Y el grito, ese pequeño y valiente grito, salió de su interior como un alma endeble, recorrió entre tormentos el largo camino hasta el horizonte de los acontecimientos, perdió fuerza y coraje, se plegó hacia adentro y se ahogó.

—¿Está usted bien?

Wachowski ladeó la cabeza. Interesante. En sus sienes, las laboriosas y serpenteantes arterias seguían bombeando sangre. La sangre de la clara excitación.

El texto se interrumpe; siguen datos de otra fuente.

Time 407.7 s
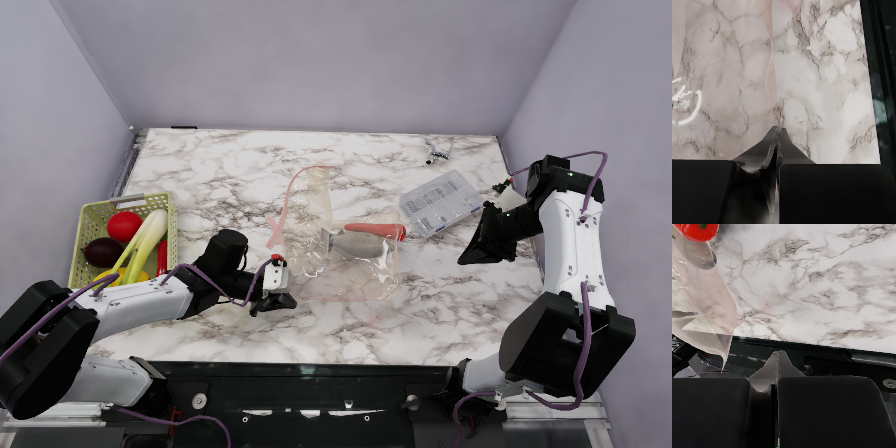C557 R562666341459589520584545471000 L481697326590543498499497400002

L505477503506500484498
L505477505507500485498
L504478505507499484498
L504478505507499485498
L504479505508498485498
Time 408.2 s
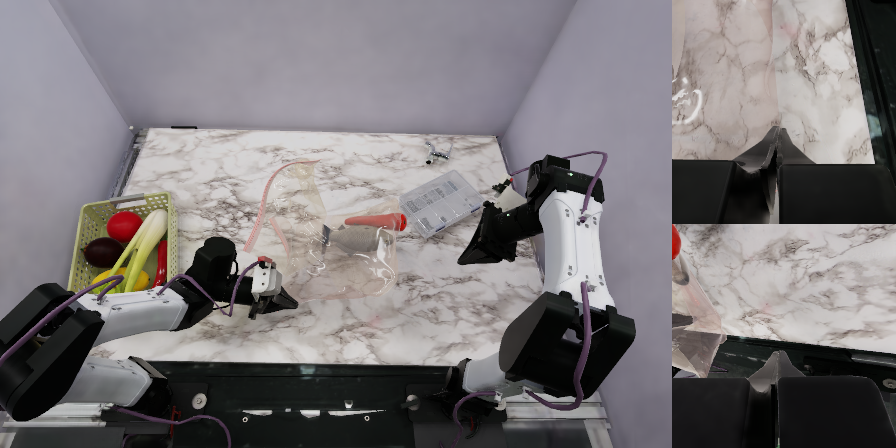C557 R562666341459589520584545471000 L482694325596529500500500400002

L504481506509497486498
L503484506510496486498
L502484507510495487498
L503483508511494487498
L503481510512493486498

Lynn vio pasar unos diminutos submarinos.

—No la he oído entrar.

Submarinos en las arterias. Dennis Quaid en
El chip prodigioso.
No, Raquel Welch y Donald Pleasance en
Viaje alucinante.
¡La primeeeeeeeera versión!

«Ah, sí. Perdona, papá.»

Lynn era un terreno contaminado. Julianamente contaminado. Estaba claro, él estaba allí, ejerciendo su influencia, tomándole el pelo con su entusiasmo por el cine. Cada vez que ella creía haber llegado a un sitio propio, aterrizaba en uno de los mundos de él, Alicia en el País de Orley, la eterna protagonista de sus fantasías, su invento más íntimo.

«Estás loca, Lynn —pensó—. Has terminado como Crystal. Primero depresiva, luego loca.»